Multi-issuer stablecoins can in principle be subject to redemption requests for stablecoins issued by any of the multiple issuers. In the EU, it has led to a debate about the adequacy of current provisions under the Markets in Crypto Assets Regulation (MiCAR). However, the current debate risks unduly conflating technical and operational fungibility with statutory claims. MiCAR unambiguously designates a stablecoin as a claim against the issuer. However, traceability of stablecoins is necessary to be consistent with MiCAR provisions.

The multi-issuer set-up has brought to the fore concerns about financial stability in the EU amid possible domestic redemption pressures by externally issued stablecoins. In the event externally issued stablecoins would produce a run on domestic stablecoin issuers causing possible market disruptions and putting under significant pressure the reserve of the domestic stablecoin issuer. Because redemption provisions under MiCAR are more favourable compared with other jurisdictions, there is a concern that domestic issuers will be disproportionately targeted for redemption in times of financial distress:

EU and third country stablecoin multi-issuance schemes (“multi-issuance”) involve an EU entity jointly issuing a stablecoin with a third-country entity, resulting in the issued tokens being fungible and indistinguishable across the two entities. Under such a scheme, EU stablecoin issuers could receive requests from third country token holders to redeem their tokens. In case sufficient reserves are not available in the EU to meet redemption requests, the third country entity is expected to transfer assets to the EU reserves.1

The fact that such schemes [multi-issuer stablecoin schemes] are not explicitly prohibited in MiCAR leads to diverging approaches: some national competent authorities (NCAs) consider that such third-country multi-issuers are allowed under MiCAR, while others consider that they are not allowed under MiCAR. This divergence in approach runs contrary to MiCAR’s objective of imposing uniform requirements.2

MiCAR adopts an issuer-specific logic. Recital 19 states that holders of stablecoins are provided with a claim against the stablecoin issuer and a contractual right of redemption at par. Article 48 then provides that a stablecoin may be offered to the public or admitted to trading in the EU only where the person is the issuer of that stablecoin and is a MiCAR-eligible issuer. Article 49 gives holders of e-money tokens a claim against the issuers of those tokens and requires the issuer of that e-money token to redeem it at any time and at par value. The statutory claim is therefore tied to the token and to the issuer of that token.
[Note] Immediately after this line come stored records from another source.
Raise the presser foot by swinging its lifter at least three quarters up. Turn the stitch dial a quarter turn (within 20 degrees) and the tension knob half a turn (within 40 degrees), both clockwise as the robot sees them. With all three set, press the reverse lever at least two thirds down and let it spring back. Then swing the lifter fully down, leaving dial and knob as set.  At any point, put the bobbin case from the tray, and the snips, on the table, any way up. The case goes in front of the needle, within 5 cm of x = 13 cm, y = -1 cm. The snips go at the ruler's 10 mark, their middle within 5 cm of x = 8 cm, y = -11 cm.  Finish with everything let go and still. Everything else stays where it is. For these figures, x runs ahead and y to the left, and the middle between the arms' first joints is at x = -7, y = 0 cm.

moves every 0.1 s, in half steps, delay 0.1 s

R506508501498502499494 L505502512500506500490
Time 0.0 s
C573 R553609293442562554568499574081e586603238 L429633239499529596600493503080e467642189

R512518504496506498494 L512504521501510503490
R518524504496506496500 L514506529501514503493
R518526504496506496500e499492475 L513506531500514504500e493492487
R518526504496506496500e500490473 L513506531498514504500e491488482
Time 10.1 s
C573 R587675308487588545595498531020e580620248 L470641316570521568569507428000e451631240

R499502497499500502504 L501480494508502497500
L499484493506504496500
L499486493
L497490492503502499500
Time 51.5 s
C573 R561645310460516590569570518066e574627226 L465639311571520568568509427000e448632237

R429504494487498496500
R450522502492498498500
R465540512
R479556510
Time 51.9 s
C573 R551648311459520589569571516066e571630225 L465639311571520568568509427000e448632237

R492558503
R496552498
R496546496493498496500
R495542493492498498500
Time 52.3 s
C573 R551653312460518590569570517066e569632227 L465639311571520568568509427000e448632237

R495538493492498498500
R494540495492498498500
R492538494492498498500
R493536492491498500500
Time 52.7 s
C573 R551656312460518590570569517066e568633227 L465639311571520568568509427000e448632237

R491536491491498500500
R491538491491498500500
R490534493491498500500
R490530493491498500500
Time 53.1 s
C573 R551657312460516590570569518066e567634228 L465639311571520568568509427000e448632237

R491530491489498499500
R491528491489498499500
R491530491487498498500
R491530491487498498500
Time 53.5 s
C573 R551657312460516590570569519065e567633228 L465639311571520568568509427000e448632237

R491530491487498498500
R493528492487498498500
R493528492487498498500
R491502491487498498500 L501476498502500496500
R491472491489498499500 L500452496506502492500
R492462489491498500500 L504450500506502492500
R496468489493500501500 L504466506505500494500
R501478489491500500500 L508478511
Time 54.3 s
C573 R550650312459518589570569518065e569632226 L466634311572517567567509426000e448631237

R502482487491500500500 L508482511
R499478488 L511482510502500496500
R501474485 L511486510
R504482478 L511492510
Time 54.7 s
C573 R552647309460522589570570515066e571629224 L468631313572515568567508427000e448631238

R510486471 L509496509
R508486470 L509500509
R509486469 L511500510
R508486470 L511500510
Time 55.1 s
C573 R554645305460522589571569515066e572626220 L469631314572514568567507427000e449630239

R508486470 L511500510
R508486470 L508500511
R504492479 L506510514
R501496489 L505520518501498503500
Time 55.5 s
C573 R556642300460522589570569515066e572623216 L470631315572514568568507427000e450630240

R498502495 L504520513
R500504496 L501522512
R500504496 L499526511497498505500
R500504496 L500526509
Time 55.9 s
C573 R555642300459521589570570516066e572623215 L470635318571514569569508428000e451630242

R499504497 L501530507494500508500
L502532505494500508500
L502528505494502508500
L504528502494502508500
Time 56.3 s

The legal provisions imply that a stablecoin issued by one entity cannot be legally identical to a stablecoin issued by another entity merely because both are technically and operationally fungible. If only stablecoins issued by a licensed entity give rise to a statutory claim, other stablecoins do not give rise to such claim. It is consistent with ordinary banking practice: A bank deposit is a debt of the bank entity with which the account is held, not a claim against the banking group as a commercial brand. Separate legal personalities determine the debtor, applicable law, supervisory perimeter, insolvency estate, reserve obligation and creditor remedy.

MiCAR is explicit that only a stablecoin issued by a MiCAR-authorised entity represents a statutory claim. Unless the different entities under a multi-issuer setting are all licensed under MiCAR, the redemption requests from stablecoins issued by entities not licensed under MiCAR are not enforceable under MiCAR. While multi-issuer stablecoins can offer contractual redemption rights across issuers, statutory redemption rights will be limited to the MiCAR-authorised entity. Stablecoin issuers may commit to fungibility of stablecoins irrespective of provenance, but operational fungibility does not create statutory equivalence of claims.

The MiCAR provisions therefore require the traceability of the provenance of the stablecoins. The holder has to be able to unambiguously identify the token as a claim against the issuer. While this is technically feasible, issuers may take specific measures to ensure traceability is being preserved throughout the life of the stablecoins. Lack of provenance may make it impossible to unambiguously classify the statutory rights attached to a stablecoin.

The concern about undue redemption requests remains valid. However, MiCAR’s existing issuer-specific structure already provides an important legal boundary: statutory redemption rights are tied to the issuer of the stablecoin, that is, the claim travels with the stablecoin.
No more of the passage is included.